A nonpolar covalent bond , also called a pure or apolar covalent bond, is the union of two atoms that share one or more pairs of electrons equally. This means that the electrons that form the bond spend approximately the same amount of time near one of the atoms as the other.
This type of bond occurs between two equal atoms (of the same element) or between two different atoms, but that have very similar electronegativities.
There are three types of chemical bonds that hold atoms together. These are: the ionic bond , the covalent bond, and the metallic bond. These bonds differ according to how the electrons are distributed around the atoms.
In the case of covalent bonds, the two atoms share the valence electrons, which means that these electrons, instead of revolving around one atom, revolve around both. However, this is not always fair, since electrons prefer to spend more time near the most electronegative atom, giving rise to a polar covalent bond.
Characteristics of the nonpolar covalent bond
1. They are formed between atoms with the same or very similar electronegativities
They are covalent bonds that are formed between the same atoms or that have very similar electronegativities. In general, a covalent bond is considered nonpolar if the difference in electronegativities is less than or equal to 0.4.

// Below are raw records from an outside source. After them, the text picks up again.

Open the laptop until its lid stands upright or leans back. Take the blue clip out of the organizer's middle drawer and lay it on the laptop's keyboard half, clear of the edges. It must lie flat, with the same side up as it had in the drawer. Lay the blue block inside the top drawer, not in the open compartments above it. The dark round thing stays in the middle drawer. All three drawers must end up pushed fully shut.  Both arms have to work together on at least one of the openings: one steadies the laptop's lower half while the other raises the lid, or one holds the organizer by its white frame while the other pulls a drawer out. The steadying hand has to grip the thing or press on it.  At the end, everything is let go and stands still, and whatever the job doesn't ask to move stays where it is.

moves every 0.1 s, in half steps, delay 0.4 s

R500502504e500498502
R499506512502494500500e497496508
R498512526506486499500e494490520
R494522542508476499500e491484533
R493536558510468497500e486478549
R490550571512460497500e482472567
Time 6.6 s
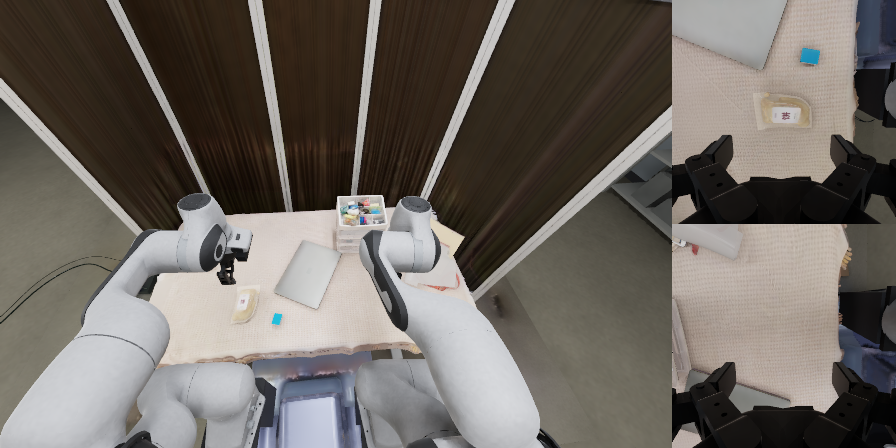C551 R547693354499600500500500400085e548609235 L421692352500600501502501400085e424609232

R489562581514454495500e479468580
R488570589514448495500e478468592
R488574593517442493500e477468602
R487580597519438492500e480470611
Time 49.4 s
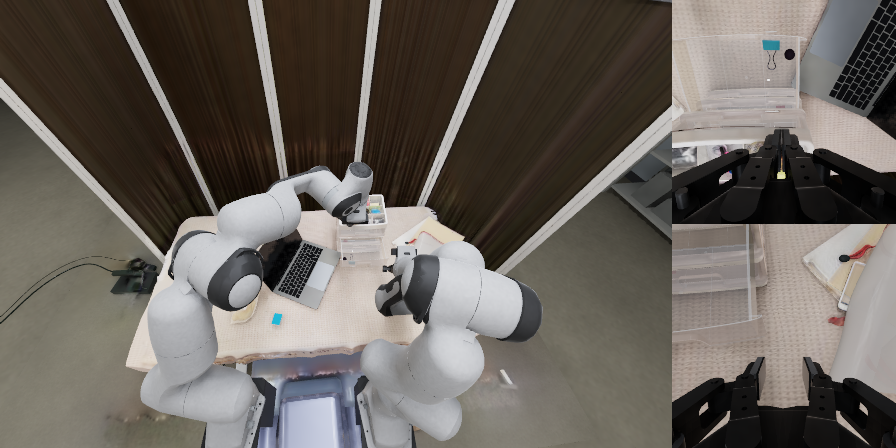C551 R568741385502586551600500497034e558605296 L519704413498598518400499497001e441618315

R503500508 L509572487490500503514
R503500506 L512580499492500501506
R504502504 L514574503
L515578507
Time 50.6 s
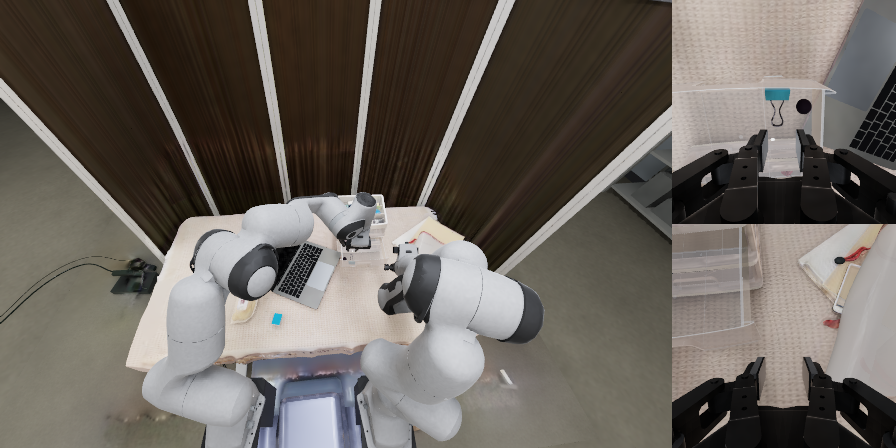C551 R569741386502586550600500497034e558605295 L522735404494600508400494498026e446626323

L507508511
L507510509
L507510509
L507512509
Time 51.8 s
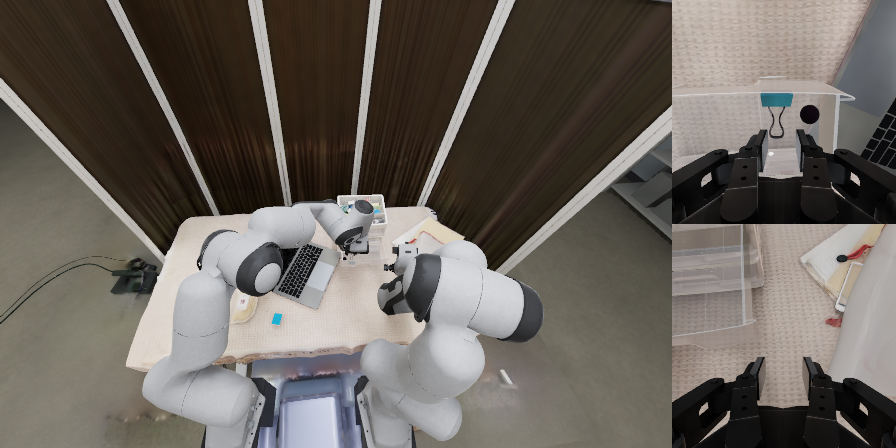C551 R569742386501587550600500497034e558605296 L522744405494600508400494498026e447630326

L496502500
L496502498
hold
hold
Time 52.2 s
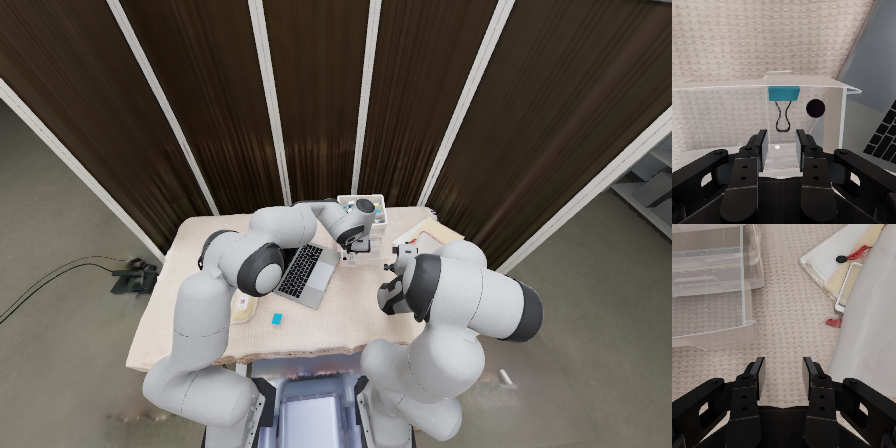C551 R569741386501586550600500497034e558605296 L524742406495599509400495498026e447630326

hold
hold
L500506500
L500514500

2. They can be single, double or triple
Depending on the number of pairs of electrons that both atoms share, nonpolar or nonpolar covalent bonds can be single, double or triple.
When the bond is made up of a single pair of electrons, it is called a single bond, when two pairs of electrons are shared it is called a double bond, and if three pairs of electrons are shared it is called a triple bond.
3. They almost always involve non-metals
Metals are elements with very low electronegativities that form metallic bonds with each other. When they bond with nonmetals, they always form either ionic bonds or polar bonds. For this reason, nonpolar covalent bonds only form between non-metallic elements such as hydrogen and carbon.
A compound that only has nonpolar covalent bonds will be made up of nonpolar molecules. These types of compounds are characterized by having low boiling and melting points compared to metals and ionic compounds (some are even gases at room temperature), they are insoluble in water and are poor conductors of heat and electricity.
5. They can form solid, liquid or gaseous compounds at room temperature.
Because nonpolar covalently bonded compounds can have low but highly varied boiling and melting points, some of them are gases at room temperature (such as hydrogen, H 2 , and nitrogen, N 2 , for example), others They are liquid (such as bromine, Br 2 ), while others are solid (such as naphthalene, C 10 H 8 ).
6. They have relatively low binding energies.
Compared to ionic bonds, nonpolar covalent bonds are easier to break as they have lower bond energy. This means that less energy must be used to break a nonpolar covalent bond than an ionic bond.
Examples of nonpolar covalent bonds
HH bond in the hydrogen molecule (H 2 )
In the hydrogen molecule, H 2 , two hydrogen atoms share their single valence electrons to form a single covalent bond.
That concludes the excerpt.